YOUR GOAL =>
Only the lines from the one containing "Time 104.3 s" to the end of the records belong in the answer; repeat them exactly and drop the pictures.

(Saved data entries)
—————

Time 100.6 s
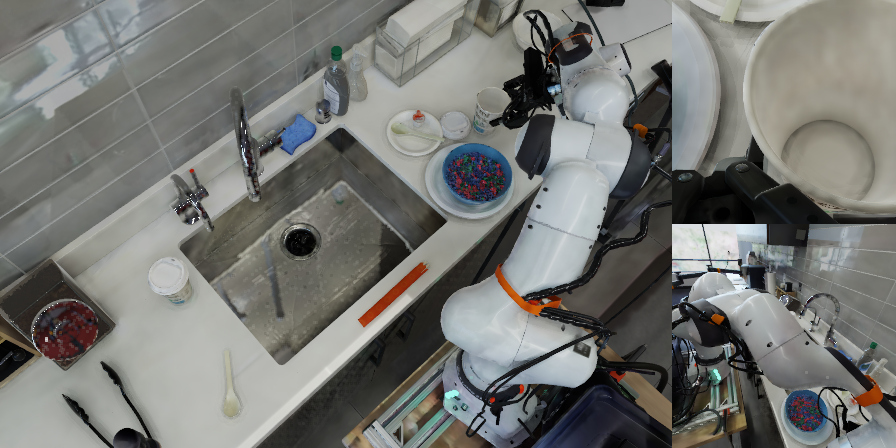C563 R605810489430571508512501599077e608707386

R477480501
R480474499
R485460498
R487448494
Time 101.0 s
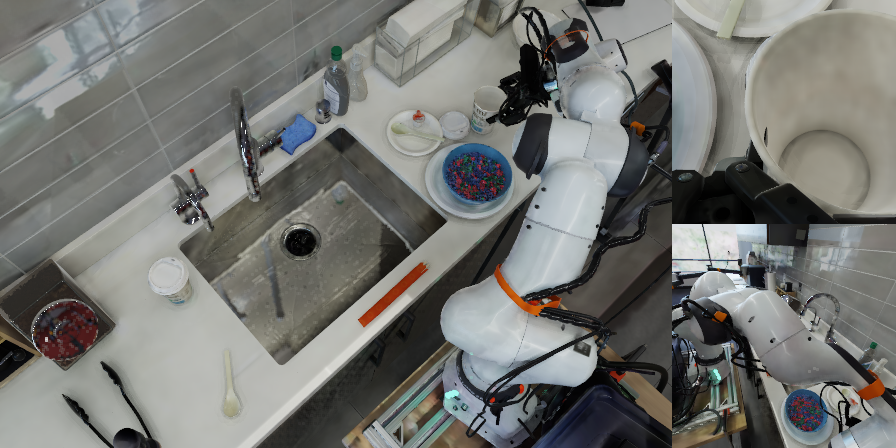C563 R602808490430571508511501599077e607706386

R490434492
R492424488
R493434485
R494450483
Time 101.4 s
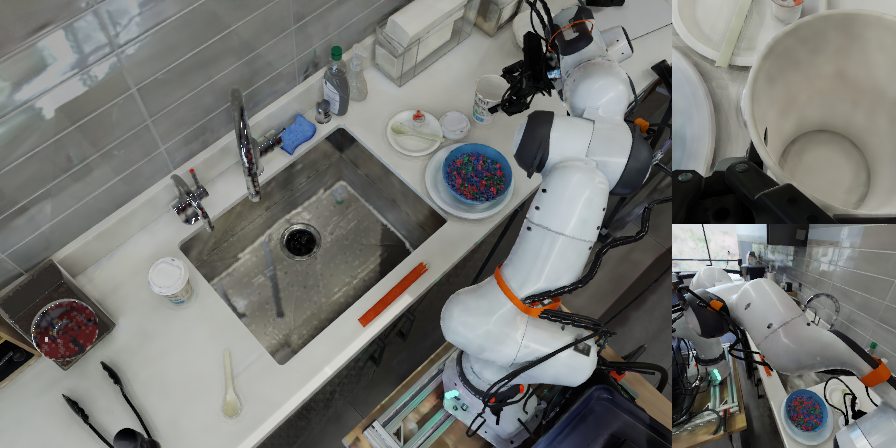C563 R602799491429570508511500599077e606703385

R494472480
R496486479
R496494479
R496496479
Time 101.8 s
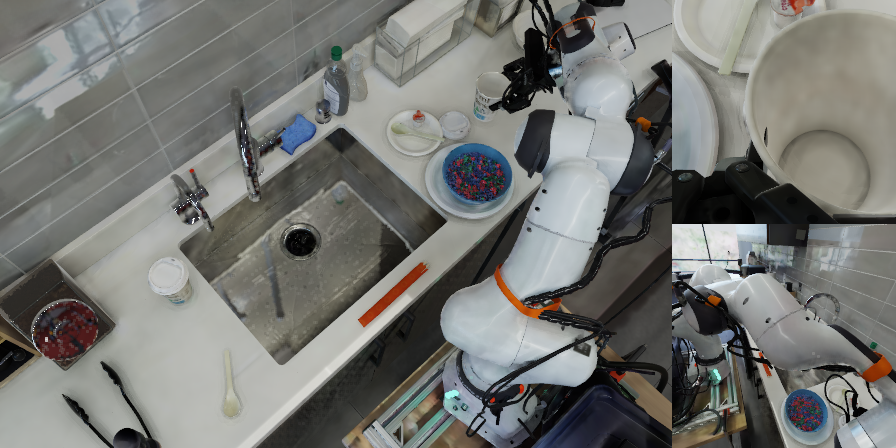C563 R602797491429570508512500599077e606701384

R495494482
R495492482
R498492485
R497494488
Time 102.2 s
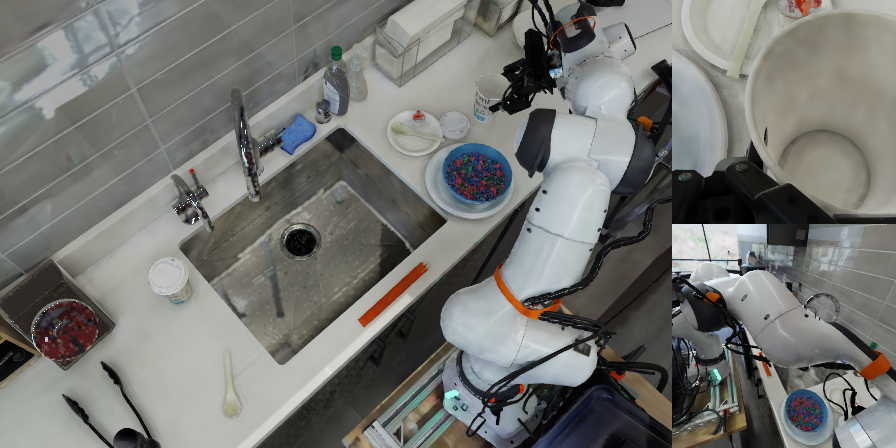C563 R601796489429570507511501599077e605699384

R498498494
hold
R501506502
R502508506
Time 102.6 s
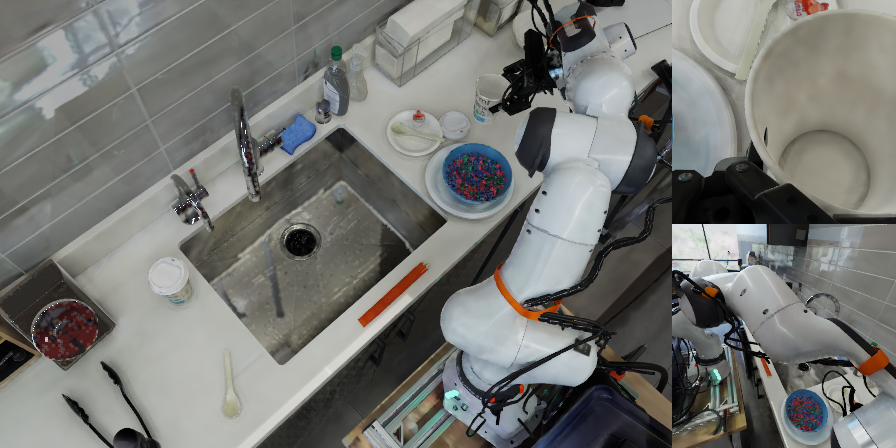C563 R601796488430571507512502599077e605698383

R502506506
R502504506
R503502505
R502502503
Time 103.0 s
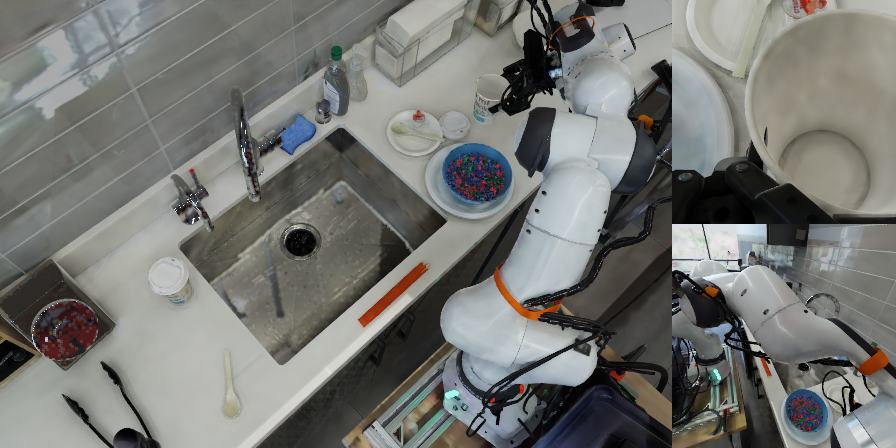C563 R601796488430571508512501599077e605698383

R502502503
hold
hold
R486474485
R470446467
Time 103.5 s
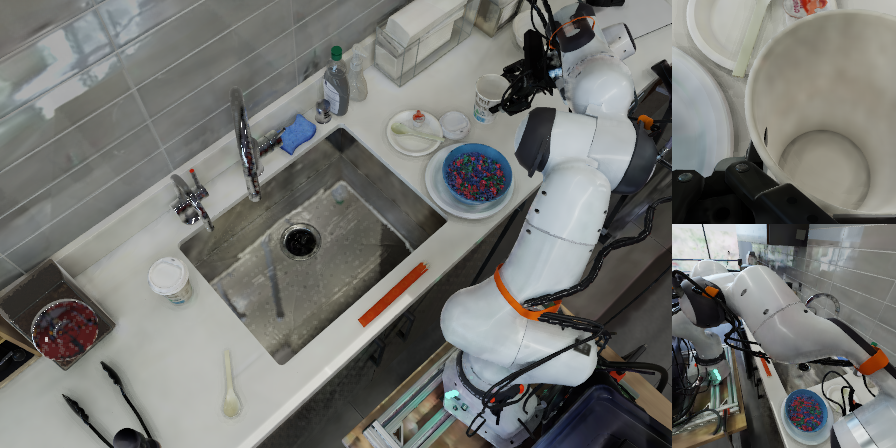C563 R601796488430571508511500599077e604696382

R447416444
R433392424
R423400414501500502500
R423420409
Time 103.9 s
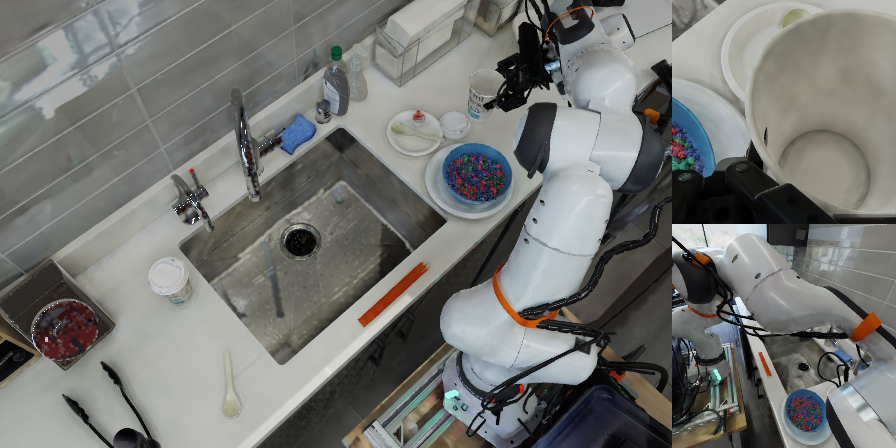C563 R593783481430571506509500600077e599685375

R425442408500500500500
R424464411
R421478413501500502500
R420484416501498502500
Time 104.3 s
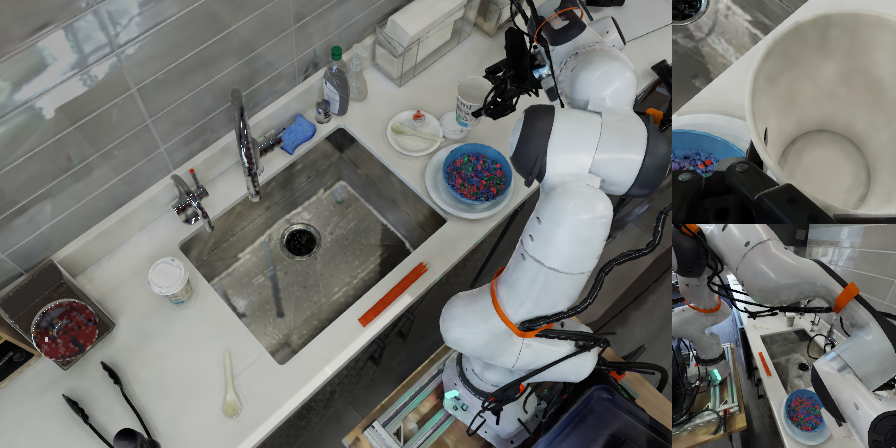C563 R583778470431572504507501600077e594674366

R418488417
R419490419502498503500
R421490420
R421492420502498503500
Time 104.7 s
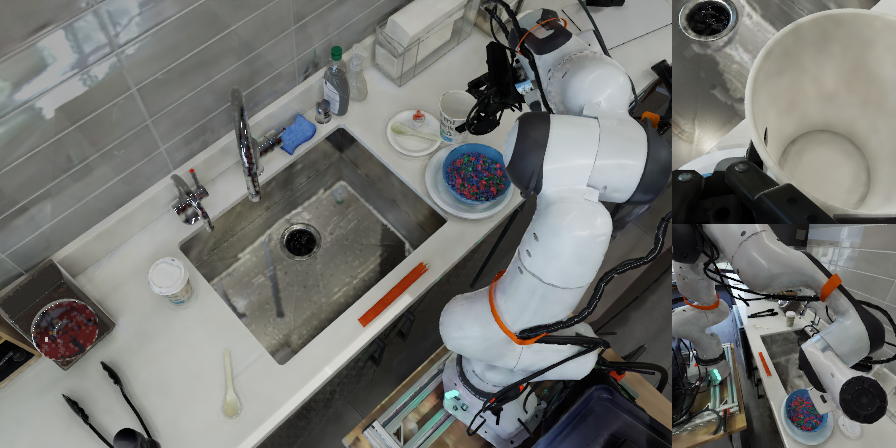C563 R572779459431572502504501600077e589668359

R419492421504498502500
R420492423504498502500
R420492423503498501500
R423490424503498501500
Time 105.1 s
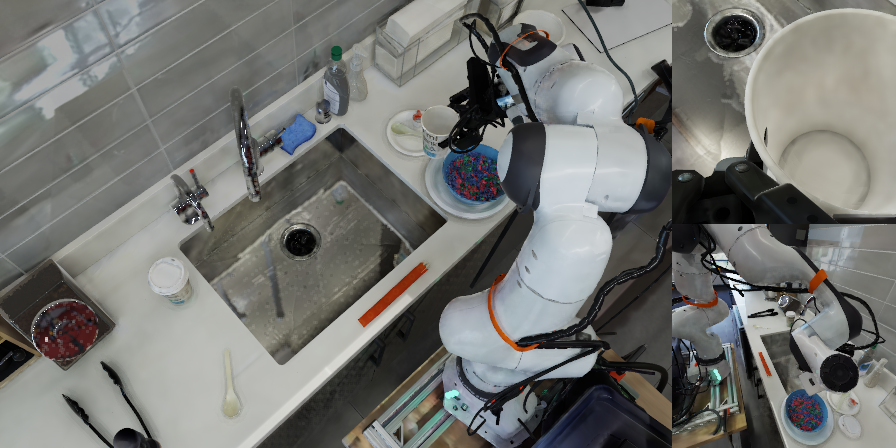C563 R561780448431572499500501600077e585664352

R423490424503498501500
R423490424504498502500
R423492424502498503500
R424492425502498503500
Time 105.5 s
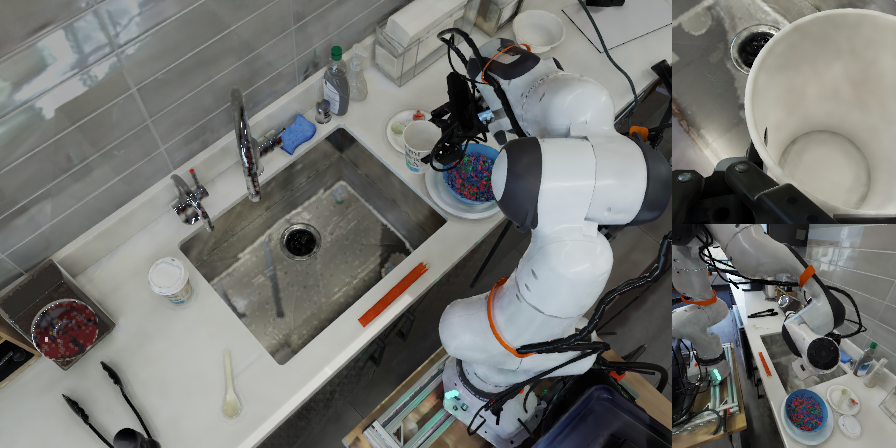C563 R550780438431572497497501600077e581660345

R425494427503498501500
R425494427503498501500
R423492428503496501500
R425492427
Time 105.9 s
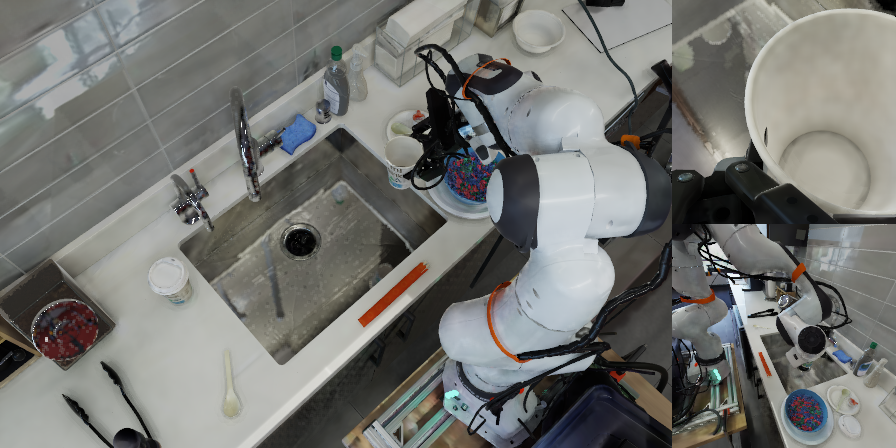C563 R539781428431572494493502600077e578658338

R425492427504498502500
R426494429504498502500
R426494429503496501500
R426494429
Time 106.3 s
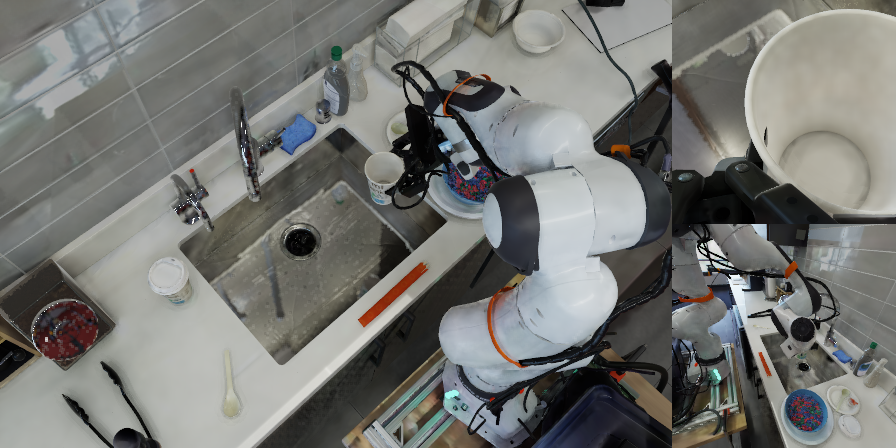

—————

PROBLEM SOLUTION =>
Time 104.3 s
C563 R583778470431572504507501600077e594674366

R418488417
R419490419502498503500
R421490420
R421492420502498503500
Time 104.7 s
C563 R572779459431572502504501600077e589668359

R419492421504498502500
R420492423504498502500
R420492423503498501500
R423490424503498501500
Time 105.1 s
C563 R561780448431572499500501600077e585664352

R423490424503498501500
R423490424504498502500
R423492424502498503500
R424492425502498503500
Time 105.5 s
C563 R550780438431572497497501600077e581660345

R425494427503498501500
R425494427503498501500
R423492428503496501500
R425492427
Time 105.9 s
C563 R539781428431572494493502600077e578658338

R425492427504498502500
R426494429504498502500
R426494429503496501500
R426494429
Time 106.3 s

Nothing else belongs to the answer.